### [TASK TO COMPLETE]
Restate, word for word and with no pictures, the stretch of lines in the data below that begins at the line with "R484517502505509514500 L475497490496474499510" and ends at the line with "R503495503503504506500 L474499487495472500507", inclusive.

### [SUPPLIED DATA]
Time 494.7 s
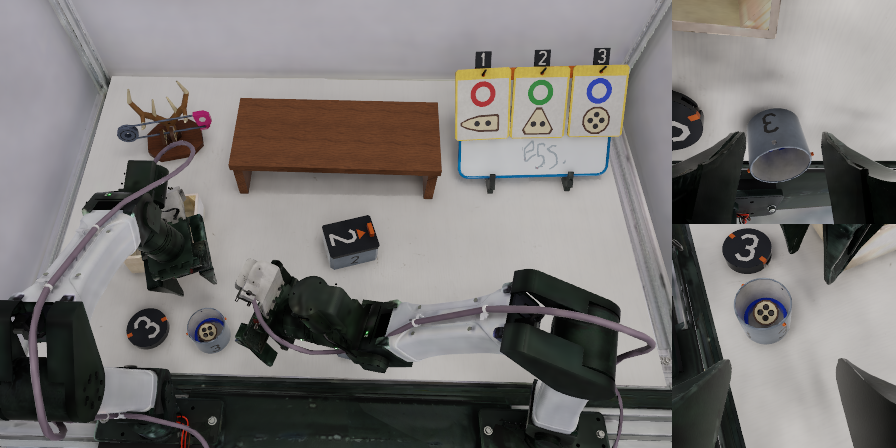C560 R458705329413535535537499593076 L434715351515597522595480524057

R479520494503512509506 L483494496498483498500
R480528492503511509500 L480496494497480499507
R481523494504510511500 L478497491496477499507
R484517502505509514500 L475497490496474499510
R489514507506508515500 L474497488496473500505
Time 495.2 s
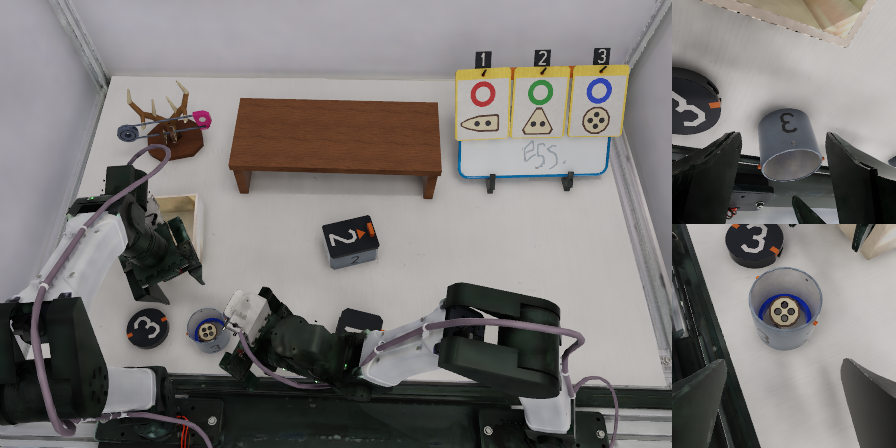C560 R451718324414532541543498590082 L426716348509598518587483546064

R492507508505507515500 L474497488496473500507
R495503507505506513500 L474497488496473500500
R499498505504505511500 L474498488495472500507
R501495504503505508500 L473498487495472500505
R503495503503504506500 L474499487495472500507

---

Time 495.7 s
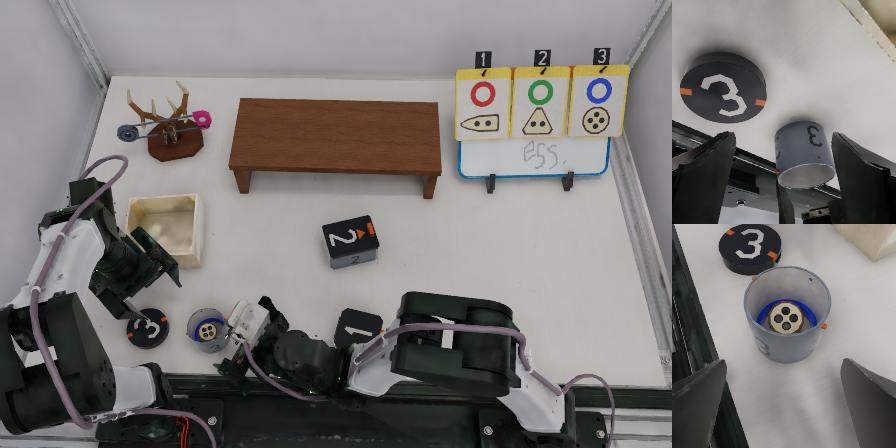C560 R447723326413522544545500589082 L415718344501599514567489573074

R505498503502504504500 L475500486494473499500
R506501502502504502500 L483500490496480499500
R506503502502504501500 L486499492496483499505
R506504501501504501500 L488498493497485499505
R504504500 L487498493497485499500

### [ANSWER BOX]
R484517502505509514500 L475497490496474499510
R489514507506508515500 L474497488496473500505
Time 495.2 s
C560 R451718324414532541543498590082 L426716348509598518587483546064

R492507508505507515500 L474497488496473500507
R495503507505506513500 L474497488496473500500
R499498505504505511500 L474498488495472500507
R501495504503505508500 L473498487495472500505
R503495503503504506500 L474499487495472500507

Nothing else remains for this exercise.